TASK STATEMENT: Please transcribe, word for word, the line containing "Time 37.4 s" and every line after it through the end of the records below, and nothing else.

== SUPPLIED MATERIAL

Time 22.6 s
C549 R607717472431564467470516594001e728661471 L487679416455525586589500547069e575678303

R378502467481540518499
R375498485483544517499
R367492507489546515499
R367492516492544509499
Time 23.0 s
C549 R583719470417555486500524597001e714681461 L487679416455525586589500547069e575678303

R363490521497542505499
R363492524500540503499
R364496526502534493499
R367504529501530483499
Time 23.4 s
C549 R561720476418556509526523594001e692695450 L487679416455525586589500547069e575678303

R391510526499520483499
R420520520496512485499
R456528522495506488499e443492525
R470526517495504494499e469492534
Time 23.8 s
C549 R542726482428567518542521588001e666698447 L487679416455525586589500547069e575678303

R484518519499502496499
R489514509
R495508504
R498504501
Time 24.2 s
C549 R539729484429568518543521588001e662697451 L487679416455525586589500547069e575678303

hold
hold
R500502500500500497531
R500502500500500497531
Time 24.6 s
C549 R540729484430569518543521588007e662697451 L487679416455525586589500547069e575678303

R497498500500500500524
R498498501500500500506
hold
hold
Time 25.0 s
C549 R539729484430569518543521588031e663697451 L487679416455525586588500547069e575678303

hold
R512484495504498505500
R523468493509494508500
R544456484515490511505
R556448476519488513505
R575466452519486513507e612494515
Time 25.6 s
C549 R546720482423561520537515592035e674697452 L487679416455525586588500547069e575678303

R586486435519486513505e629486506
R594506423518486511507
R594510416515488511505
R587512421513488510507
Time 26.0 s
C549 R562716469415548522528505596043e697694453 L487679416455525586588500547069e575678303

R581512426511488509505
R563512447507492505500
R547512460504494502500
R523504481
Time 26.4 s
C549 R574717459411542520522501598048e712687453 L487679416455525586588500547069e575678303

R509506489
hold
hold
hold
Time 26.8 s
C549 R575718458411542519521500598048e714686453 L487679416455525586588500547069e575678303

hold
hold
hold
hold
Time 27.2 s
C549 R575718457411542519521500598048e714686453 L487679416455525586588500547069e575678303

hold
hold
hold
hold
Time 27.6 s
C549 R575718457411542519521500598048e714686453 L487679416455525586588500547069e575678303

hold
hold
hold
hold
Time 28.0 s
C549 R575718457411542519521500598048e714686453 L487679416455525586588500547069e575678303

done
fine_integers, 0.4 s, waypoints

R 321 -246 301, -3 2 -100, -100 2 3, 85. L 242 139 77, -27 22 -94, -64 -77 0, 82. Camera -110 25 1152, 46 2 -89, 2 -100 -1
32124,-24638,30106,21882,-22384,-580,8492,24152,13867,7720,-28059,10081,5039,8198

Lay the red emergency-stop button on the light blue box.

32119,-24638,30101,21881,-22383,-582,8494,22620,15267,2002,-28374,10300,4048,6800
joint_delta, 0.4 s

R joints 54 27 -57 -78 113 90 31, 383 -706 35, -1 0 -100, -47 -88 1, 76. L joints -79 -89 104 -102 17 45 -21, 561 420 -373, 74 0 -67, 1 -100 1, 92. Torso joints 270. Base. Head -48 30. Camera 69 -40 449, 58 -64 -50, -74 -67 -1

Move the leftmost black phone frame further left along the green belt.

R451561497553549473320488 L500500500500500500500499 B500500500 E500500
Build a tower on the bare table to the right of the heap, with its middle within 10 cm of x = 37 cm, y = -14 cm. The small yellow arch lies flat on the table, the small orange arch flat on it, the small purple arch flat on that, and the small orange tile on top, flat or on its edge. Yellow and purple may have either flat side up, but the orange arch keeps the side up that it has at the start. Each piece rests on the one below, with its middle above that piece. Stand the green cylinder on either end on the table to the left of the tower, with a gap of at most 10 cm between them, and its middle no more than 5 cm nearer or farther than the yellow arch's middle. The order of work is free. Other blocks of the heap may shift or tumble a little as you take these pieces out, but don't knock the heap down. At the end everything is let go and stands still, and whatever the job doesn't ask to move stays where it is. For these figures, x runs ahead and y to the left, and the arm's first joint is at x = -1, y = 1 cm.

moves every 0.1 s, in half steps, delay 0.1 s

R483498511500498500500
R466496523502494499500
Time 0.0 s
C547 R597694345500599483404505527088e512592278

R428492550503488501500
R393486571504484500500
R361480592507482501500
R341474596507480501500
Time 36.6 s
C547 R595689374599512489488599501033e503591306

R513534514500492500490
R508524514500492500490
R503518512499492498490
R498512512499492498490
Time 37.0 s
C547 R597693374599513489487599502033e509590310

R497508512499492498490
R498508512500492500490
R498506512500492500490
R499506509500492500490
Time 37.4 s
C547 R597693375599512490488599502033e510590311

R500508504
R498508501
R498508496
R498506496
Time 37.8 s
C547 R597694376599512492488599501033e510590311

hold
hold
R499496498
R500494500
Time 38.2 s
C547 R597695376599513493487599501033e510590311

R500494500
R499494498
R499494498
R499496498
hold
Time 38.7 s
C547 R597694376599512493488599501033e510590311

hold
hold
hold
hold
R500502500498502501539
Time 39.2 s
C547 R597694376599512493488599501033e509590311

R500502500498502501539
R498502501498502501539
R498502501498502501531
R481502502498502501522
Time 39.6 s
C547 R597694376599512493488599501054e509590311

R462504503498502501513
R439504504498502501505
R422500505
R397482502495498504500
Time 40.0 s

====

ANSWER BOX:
Time 37.4 s
C547 R597693375599512490488599502033e510590311

R500508504
R498508501
R498508496
R498506496
Time 37.8 s
C547 R597694376599512492488599501033e510590311

hold
hold
R499496498
R500494500
Time 38.2 s
C547 R597695376599513493487599501033e510590311

R500494500
R499494498
R499494498
R499496498
hold
Time 38.7 s
C547 R597694376599512493488599501033e510590311

hold
hold
hold
hold
R500502500498502501539
Time 39.2 s
C547 R597694376599512493488599501033e509590311

R500502500498502501539
R498502501498502501539
R498502501498502501531
R481502502498502501522
Time 39.6 s
C547 R597694376599512493488599501054e509590311

R462504503498502501513
R439504504498502501505
R422500505
R397482502495498504500
Time 40.0 s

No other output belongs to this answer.